External Laryngeal Nerve Injury as Cause of Post-Thyroidectomy Hoarseness
The most likely cause of hoarseness of voice after thyroid surgery in this elderly patient with no visible pathology of vocal cord movement on indirect laryngoscopy is external laryngeal nerve injury (option D). This diagnosis explains the clinical presentation and is consistent with the findings on laryngoscopy.
Pathophysiology and Clinical Presentation
The external laryngeal nerve (ELN), also known as the superior laryngeal nerve (SLN), is particularly vulnerable during thyroid surgery, especially in cases involving large multinodular goiters as in this patient. When injured, it causes:
- Hoarseness of voice
- Normal-appearing vocal cord movement on laryngoscopy
- Voice fatigue and inability to reach higher pitches
- Difficulty projecting voice
Unlike recurrent laryngeal nerve (RLN) injury, which would cause visible vocal cord paralysis or paresis on laryngoscopy, ELN injury preserves gross vocal cord movement while affecting voice quality 1.
Differential Diagnosis Analysis
External laryngeal nerve injury (Option D):
- Most consistent with the clinical picture
- Explains hoarseness with normal-appearing vocal cord movement
- Common in surgeries for large multinodular goiters
Unilateral partial RLN injury (Option A):
- Would typically show some visible impairment of vocal cord movement
- Not consistent with the normal laryngoscopy findings
Bilateral partial RLN injury (Option B):
- Would present with more severe symptoms including possible airway compromise
- Would show visible abnormalities on laryngoscopy
Tracheomalacia (Option C):
- Usually presents with stridor, respiratory distress, or dyspnea
- Not typically associated with isolated hoarseness when vocal cords appear normal
Evidence-Based Rationale
The clinical practice guideline on improving voice outcomes after thyroid surgery notes that voice impairment following thyroid surgery can occur due to injury to the external laryngeal nerve, which innervates the cricothyroid muscle 1. This muscle is responsible for tensing the vocal cords and adjusting voice pitch. When damaged, it results in voice changes that may not be apparent on standard laryngoscopy.

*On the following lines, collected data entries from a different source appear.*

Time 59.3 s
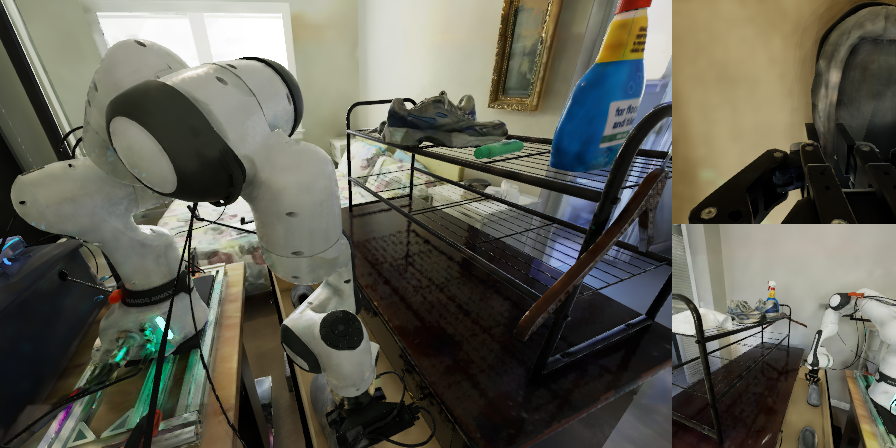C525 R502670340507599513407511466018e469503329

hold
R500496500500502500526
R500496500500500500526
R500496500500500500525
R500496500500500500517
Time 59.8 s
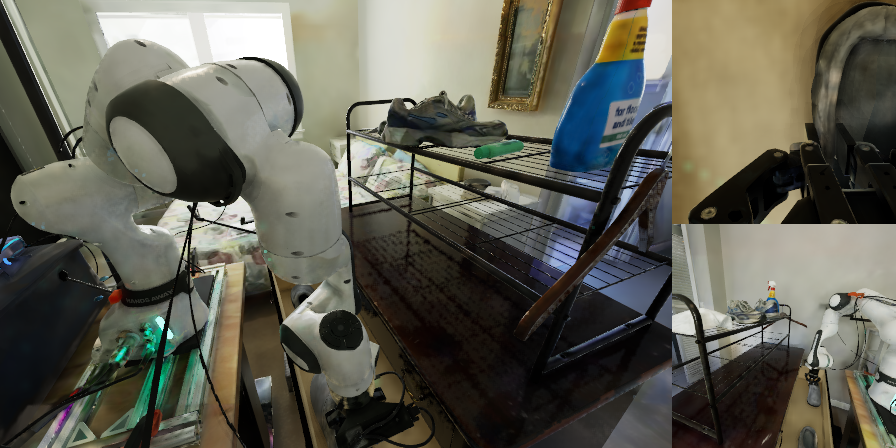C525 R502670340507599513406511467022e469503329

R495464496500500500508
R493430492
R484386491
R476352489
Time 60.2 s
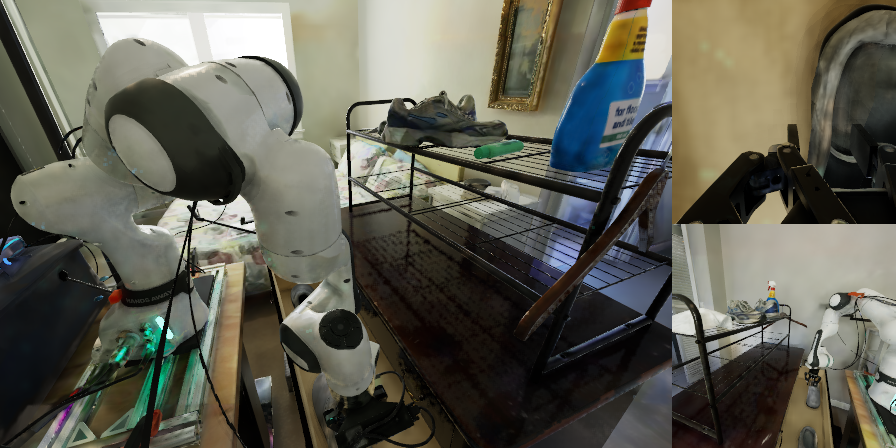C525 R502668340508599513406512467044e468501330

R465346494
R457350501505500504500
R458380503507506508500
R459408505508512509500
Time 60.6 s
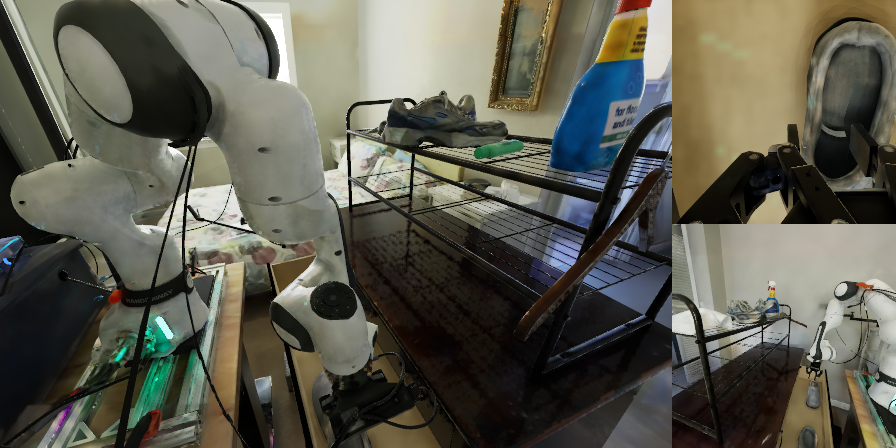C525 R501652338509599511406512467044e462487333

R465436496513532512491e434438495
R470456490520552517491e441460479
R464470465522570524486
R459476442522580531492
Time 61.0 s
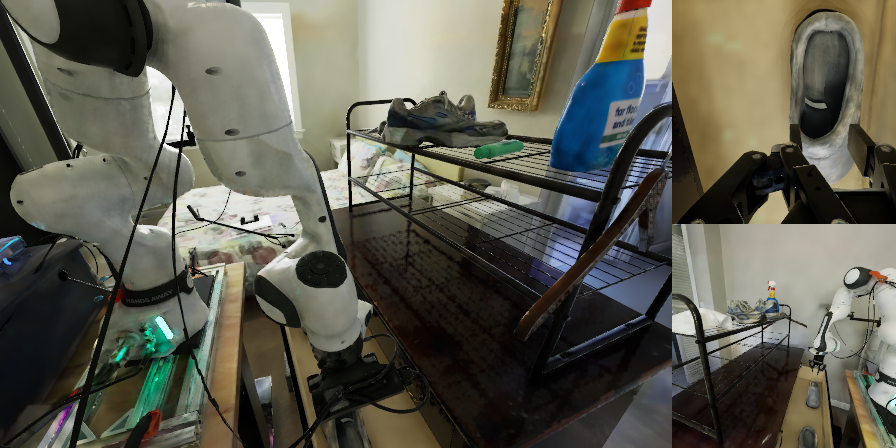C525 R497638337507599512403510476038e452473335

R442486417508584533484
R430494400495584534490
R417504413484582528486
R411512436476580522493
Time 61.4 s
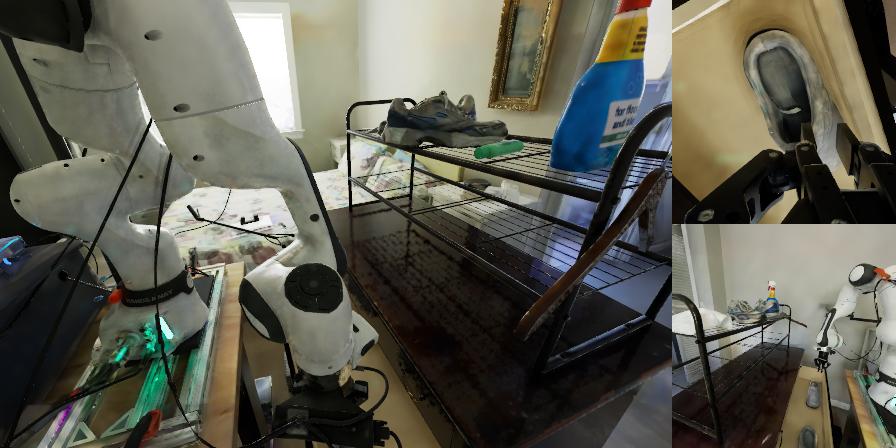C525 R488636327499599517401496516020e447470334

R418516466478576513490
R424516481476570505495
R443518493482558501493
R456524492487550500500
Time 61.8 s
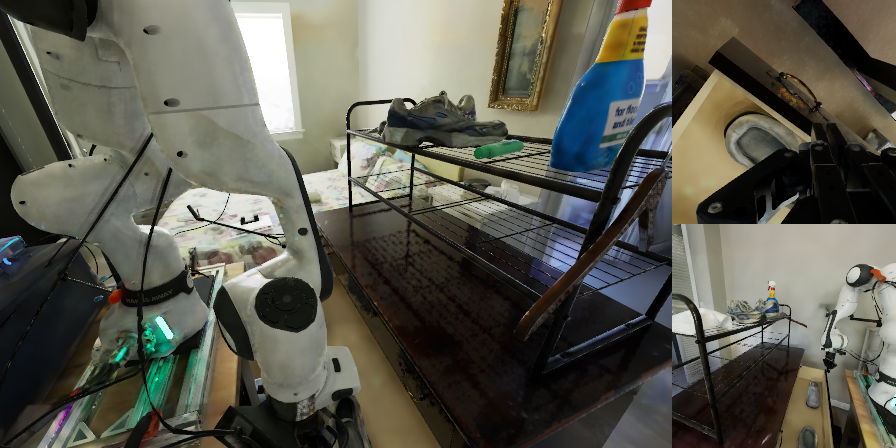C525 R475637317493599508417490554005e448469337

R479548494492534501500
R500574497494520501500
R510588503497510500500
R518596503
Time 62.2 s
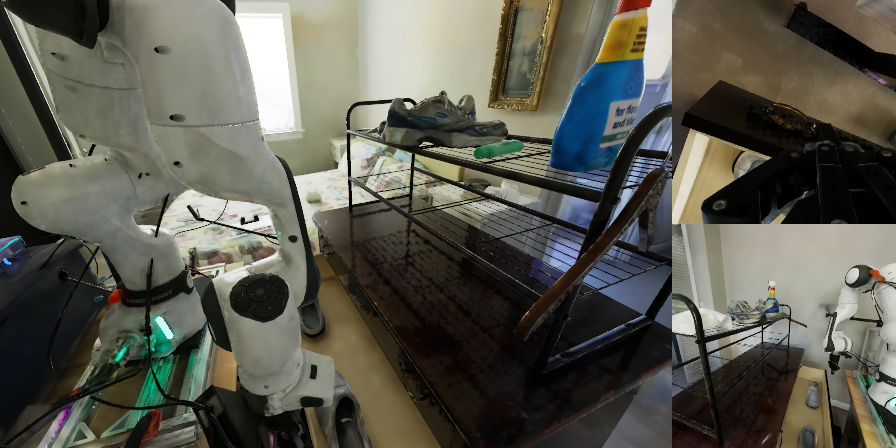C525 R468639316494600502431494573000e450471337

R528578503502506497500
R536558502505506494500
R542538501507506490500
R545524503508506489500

According to the guideline, "Specific problems with fatigue or a weak voice can be addressed with injection laryngoplasty or medialization, but these treatments can also be incomplete. Cricothyroid approximation surgery is an option to increase pitch in patients who have had SLN injury following thyroidectomy" 1.
Risk Factors in This Case
Several factors increased this patient's risk for ELN injury:
- Advanced age
- Long-standing large multinodular goiter
- Extensive surgery required for such cases
Management Recommendations
Immediate management:
- Reassurance that this is a recognized complication
- Voice rest for 1-2 weeks
- Adequate hydration
Follow-up care:
- Referral to speech-language pathology for voice therapy
- Consider video-stroboscopy for more detailed assessment
- Re-evaluation in 4-6 weeks to assess for spontaneous recovery
Surgical options if no improvement after 6 months:
- Cricothyroid approximation surgery
- Injection laryngoplasty
Prognosis
The prognosis for external laryngeal nerve injury is variable:
- Some patients experience spontaneous recovery within 3-6 months
- Others may have permanent voice changes requiring adaptation or surgical intervention
- Voice therapy can significantly improve outcomes even in cases of permanent injury
The clinical practice guideline emphasizes that "All treatments of vocal fold mobility issues center on rehabilitation rather than restoration of preoperative normal vocal fold movement" 1.